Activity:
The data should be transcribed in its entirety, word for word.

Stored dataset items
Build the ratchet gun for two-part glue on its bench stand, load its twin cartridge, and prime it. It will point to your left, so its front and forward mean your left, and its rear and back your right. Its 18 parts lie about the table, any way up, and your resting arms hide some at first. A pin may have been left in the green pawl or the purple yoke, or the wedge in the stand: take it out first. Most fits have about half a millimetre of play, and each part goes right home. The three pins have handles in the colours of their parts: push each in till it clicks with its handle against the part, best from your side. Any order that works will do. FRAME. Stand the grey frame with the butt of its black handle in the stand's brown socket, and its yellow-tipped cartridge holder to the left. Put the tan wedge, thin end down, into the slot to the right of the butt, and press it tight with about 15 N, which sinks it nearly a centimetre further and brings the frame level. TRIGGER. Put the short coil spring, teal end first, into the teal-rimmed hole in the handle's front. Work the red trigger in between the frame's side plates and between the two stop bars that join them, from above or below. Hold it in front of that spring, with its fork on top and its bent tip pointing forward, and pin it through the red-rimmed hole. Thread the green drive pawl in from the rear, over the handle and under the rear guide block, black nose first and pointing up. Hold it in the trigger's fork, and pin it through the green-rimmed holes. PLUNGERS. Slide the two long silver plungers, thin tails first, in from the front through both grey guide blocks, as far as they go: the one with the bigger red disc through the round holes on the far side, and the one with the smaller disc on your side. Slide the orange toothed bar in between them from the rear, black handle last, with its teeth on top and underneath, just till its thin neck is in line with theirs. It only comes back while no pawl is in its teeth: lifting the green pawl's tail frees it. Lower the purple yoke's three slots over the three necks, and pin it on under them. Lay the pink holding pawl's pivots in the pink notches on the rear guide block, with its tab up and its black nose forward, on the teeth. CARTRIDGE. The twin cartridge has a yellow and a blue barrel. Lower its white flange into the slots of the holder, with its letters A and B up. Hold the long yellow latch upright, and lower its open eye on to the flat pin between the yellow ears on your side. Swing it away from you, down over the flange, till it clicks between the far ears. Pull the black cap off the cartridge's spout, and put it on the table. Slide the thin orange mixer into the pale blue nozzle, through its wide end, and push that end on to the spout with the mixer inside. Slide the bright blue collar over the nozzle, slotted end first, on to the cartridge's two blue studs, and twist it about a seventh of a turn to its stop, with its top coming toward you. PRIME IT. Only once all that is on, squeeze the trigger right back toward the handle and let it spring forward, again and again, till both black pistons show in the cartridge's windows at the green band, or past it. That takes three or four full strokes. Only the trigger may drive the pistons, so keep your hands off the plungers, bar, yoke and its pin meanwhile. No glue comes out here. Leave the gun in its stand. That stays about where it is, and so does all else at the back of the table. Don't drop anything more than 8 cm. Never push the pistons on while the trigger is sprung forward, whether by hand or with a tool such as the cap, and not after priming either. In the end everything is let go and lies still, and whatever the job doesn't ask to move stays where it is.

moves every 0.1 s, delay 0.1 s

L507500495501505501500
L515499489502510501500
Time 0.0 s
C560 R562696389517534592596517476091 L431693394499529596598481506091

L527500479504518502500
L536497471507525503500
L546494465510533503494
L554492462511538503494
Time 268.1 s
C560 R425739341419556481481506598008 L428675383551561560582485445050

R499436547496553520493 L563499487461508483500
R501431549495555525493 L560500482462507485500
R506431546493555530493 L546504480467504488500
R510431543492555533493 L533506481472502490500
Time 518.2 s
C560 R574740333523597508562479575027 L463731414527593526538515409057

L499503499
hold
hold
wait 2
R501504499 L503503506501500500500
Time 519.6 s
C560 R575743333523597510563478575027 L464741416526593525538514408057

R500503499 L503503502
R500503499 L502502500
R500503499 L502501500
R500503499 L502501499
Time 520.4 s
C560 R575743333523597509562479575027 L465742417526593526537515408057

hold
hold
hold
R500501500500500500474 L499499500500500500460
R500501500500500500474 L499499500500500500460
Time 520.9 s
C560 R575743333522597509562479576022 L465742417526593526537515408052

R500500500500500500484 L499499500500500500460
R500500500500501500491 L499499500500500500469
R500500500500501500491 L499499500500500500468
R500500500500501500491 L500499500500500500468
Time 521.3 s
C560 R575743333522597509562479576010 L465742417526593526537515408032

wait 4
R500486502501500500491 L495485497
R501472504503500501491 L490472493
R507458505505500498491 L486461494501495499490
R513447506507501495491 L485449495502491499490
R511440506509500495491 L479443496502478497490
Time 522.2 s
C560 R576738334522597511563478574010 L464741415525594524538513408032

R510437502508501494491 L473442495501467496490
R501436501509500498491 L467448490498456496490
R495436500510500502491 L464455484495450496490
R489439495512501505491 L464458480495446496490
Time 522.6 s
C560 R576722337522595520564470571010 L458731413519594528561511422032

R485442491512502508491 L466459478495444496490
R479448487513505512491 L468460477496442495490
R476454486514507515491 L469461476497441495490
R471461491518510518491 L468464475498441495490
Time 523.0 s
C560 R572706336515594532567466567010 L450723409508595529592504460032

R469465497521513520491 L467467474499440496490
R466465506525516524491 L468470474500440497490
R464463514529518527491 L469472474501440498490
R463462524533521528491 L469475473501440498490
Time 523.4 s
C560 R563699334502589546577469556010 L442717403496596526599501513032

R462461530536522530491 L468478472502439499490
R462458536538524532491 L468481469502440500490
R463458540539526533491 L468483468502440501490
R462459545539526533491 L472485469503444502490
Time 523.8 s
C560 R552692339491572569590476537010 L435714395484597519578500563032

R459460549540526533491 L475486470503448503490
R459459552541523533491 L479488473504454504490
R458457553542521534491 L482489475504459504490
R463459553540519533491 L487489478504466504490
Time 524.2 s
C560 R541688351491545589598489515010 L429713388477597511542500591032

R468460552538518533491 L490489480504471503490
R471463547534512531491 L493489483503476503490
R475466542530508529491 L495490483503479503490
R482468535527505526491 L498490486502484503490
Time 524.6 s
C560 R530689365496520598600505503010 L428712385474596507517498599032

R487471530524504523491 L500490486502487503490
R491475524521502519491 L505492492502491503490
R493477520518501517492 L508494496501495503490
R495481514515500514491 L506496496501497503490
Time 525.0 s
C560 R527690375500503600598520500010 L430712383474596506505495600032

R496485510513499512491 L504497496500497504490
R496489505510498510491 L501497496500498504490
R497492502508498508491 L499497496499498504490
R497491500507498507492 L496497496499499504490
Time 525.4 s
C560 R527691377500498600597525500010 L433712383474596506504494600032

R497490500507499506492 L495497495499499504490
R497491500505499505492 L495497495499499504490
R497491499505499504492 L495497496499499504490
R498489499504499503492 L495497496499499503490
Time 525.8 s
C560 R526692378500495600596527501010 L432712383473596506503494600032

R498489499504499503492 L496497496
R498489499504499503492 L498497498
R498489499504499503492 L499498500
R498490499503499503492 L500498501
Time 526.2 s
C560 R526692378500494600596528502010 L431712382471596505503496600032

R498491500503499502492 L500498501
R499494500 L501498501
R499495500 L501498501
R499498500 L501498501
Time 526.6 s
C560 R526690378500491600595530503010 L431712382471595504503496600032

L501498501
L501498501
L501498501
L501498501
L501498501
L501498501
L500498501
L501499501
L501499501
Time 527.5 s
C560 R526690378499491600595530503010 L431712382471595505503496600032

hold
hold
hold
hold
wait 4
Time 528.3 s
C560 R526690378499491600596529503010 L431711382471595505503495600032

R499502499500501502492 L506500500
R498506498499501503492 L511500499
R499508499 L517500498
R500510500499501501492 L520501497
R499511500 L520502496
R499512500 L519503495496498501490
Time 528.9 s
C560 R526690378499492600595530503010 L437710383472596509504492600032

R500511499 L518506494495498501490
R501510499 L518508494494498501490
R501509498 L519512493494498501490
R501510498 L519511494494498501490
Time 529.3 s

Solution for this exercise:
Build the ratchet gun for two-part glue on its bench stand, load its twin cartridge, and prime it. It will point to your left, so its front and forward mean your left, and its rear and back your right. Its 18 parts lie about the table, any way up, and your resting arms hide some at first. A pin may have been left in the green pawl or the purple yoke, or the wedge in the stand: take it out first. Most fits have about half a millimetre of play, and each part goes right home. The three pins have handles in the colours of their parts: push each in till it clicks with its handle against the part, best from your side. Any order that works will do. FRAME. Stand the grey frame with the butt of its black handle in the stand's brown socket, and its yellow-tipped cartridge holder to the left. Put the tan wedge, thin end down, into the slot to the right of the butt, and press it tight with about 15 N, which sinks it nearly a centimetre further and brings the frame level. TRIGGER. Put the short coil spring, teal end first, into the teal-rimmed hole in the handle's front. Work the red trigger in between the frame's side plates and between the two stop bars that join them, from above or below. Hold it in front of that spring, with its fork on top and its bent tip pointing forward, and pin it through the red-rimmed hole. Thread the green drive pawl in from the rear, over the handle and under the rear guide block, black nose first and pointing up. Hold it in the trigger's fork, and pin it through the green-rimmed holes. PLUNGERS. Slide the two long silver plungers, thin tails first, in from the front through both grey guide blocks, as far as they go: the one with the bigger red disc through the round holes on the far side, and the one with the smaller disc on your side. Slide the orange toothed bar in between them from the rear, black handle last, with its teeth on top and underneath, just till its thin neck is in line with theirs. It only comes back while no pawl is in its teeth: lifting the green pawl's tail frees it. Lower the purple yoke's three slots over the three necks, and pin it on under them. Lay the pink holding pawl's pivots in the pink notches on the rear guide block, with its tab up and its black nose forward, on the teeth. CARTRIDGE. The twin cartridge has a yellow and a blue barrel. Lower its white flange into the slots of the holder, with its letters A and B up. Hold the long yellow latch upright, and lower its open eye on to the flat pin between the yellow ears on your side. Swing it away from you, down over the flange, till it clicks between the far ears. Pull the black cap off the cartridge's spout, and put it on the table. Slide the thin orange mixer into the pale blue nozzle, through its wide end, and push that end on to the spout with the mixer inside. Slide the bright blue collar over the nozzle, slotted end first, on to the cartridge's two blue studs, and twist it about a seventh of a turn to its stop, with its top coming toward you. PRIME IT. Only once all that is on, squeeze the trigger right back toward the handle and let it spring forward, again and again, till both black pistons show in the cartridge's windows at the green band, or past it. That takes three or four full strokes. Only the trigger may drive the pistons, so keep your hands off the plungers, bar, yoke and its pin meanwhile. No glue comes out here. Leave the gun in its stand. That stays about where it is, and so does all else at the back of the table. Don't drop anything more than 8 cm. Never push the pistons on while the trigger is sprung forward, whether by hand or with a tool such as the cap, and not after priming either. In the end everything is let go and lies still, and whatever the job doesn't ask to move stays where it is.

moves every 0.1 s, delay 0.1 s

L507500495501505501500
L515499489502510501500
Time 0.0 s
C560 R562696389517534592596517476091 L431693394499529596598481506091

L527500479504518502500
L536497471507525503500
L546494465510533503494
L554492462511538503494
Time 268.1 s
C560 R425739341419556481481506598008 L428675383551561560582485445050

R499436547496553520493 L563499487461508483500
R501431549495555525493 L560500482462507485500
R506431546493555530493 L546504480467504488500
R510431543492555533493 L533506481472502490500
Time 518.2 s
C560 R574740333523597508562479575027 L463731414527593526538515409057

L499503499
hold
hold
wait 2
R501504499 L503503506501500500500
Time 519.6 s
C560 R575743333523597510563478575027 L464741416526593525538514408057

R500503499 L503503502
R500503499 L502502500
R500503499 L502501500
R500503499 L502501499
Time 520.4 s
C560 R575743333523597509562479575027 L465742417526593526537515408057

hold
hold
hold
R500501500500500500474 L499499500500500500460
R500501500500500500474 L499499500500500500460
Time 520.9 s
C560 R575743333522597509562479576022 L465742417526593526537515408052

R500500500500500500484 L499499500500500500460
R500500500500501500491 L499499500500500500469
R500500500500501500491 L499499500500500500468
R500500500500501500491 L500499500500500500468
Time 521.3 s
C560 R575743333522597509562479576010 L465742417526593526537515408032

wait 4
R500486502501500500491 L495485497
R501472504503500501491 L490472493
R507458505505500498491 L486461494501495499490
R513447506507501495491 L485449495502491499490
R511440506509500495491 L479443496502478497490
Time 522.2 s
C560 R576738334522597511563478574010 L464741415525594524538513408032

R510437502508501494491 L473442495501467496490
R501436501509500498491 L467448490498456496490
R495436500510500502491 L464455484495450496490
R489439495512501505491 L464458480495446496490
Time 522.6 s
C560 R576722337522595520564470571010 L458731413519594528561511422032

R485442491512502508491 L466459478495444496490
R479448487513505512491 L468460477496442495490
R476454486514507515491 L469461476497441495490
R471461491518510518491 L468464475498441495490
Time 523.0 s
C560 R572706336515594532567466567010 L450723409508595529592504460032

R469465497521513520491 L467467474499440496490
R466465506525516524491 L468470474500440497490
R464463514529518527491 L469472474501440498490
R463462524533521528491 L469475473501440498490
Time 523.4 s
C560 R563699334502589546577469556010 L442717403496596526599501513032

R462461530536522530491 L468478472502439499490
R462458536538524532491 L468481469502440500490
R463458540539526533491 L468483468502440501490
R462459545539526533491 L472485469503444502490
Time 523.8 s
C560 R552692339491572569590476537010 L435714395484597519578500563032

R459460549540526533491 L475486470503448503490
R459459552541523533491 L479488473504454504490
R458457553542521534491 L482489475504459504490
R463459553540519533491 L487489478504466504490
Time 524.2 s
C560 R541688351491545589598489515010 L429713388477597511542500591032

R468460552538518533491 L490489480504471503490
R471463547534512531491 L493489483503476503490
R475466542530508529491 L495490483503479503490
R482468535527505526491 L498490486502484503490
Time 524.6 s
C560 R530689365496520598600505503010 L428712385474596507517498599032

R487471530524504523491 L500490486502487503490
R491475524521502519491 L505492492502491503490
R493477520518501517492 L508494496501495503490
R495481514515500514491 L506496496501497503490
Time 525.0 s
C560 R527690375500503600598520500010 L430712383474596506505495600032

R496485510513499512491 L504497496500497504490
R496489505510498510491 L501497496500498504490
R497492502508498508491 L499497496499498504490
R497491500507498507492 L496497496499499504490
Time 525.4 s
C560 R527691377500498600597525500010 L433712383474596506504494600032

R497490500507499506492 L495497495499499504490
R497491500505499505492 L495497495499499504490
R497491499505499504492 L495497496499499504490
R498489499504499503492 L495497496499499503490
Time 525.8 s
C560 R526692378500495600596527501010 L432712383473596506503494600032

R498489499504499503492 L496497496
R498489499504499503492 L498497498
R498489499504499503492 L499498500
R498490499503499503492 L500498501
Time 526.2 s
C560 R526692378500494600596528502010 L431712382471596505503496600032

R498491500503499502492 L500498501
R499494500 L501498501
R499495500 L501498501
R499498500 L501498501
Time 526.6 s
C560 R526690378500491600595530503010 L431712382471595504503496600032

L501498501
L501498501
L501498501
L501498501
L501498501
L501498501
L500498501
L501499501
L501499501
Time 527.5 s
C560 R526690378499491600595530503010 L431712382471595505503496600032

hold
hold
hold
hold
wait 4
Time 528.3 s
C560 R526690378499491600596529503010 L431711382471595505503495600032

R499502499500501502492 L506500500
R498506498499501503492 L511500499
R499508499 L517500498
R500510500499501501492 L520501497
R499511500 L520502496
R499512500 L519503495496498501490
Time 528.9 s
C560 R526690378499492600595530503010 L437710383472596509504492600032

R500511499 L518506494495498501490
R501510499 L518508494494498501490
R501509498 L519512493494498501490
R501510498 L519511494494498501490
Time 529.3 s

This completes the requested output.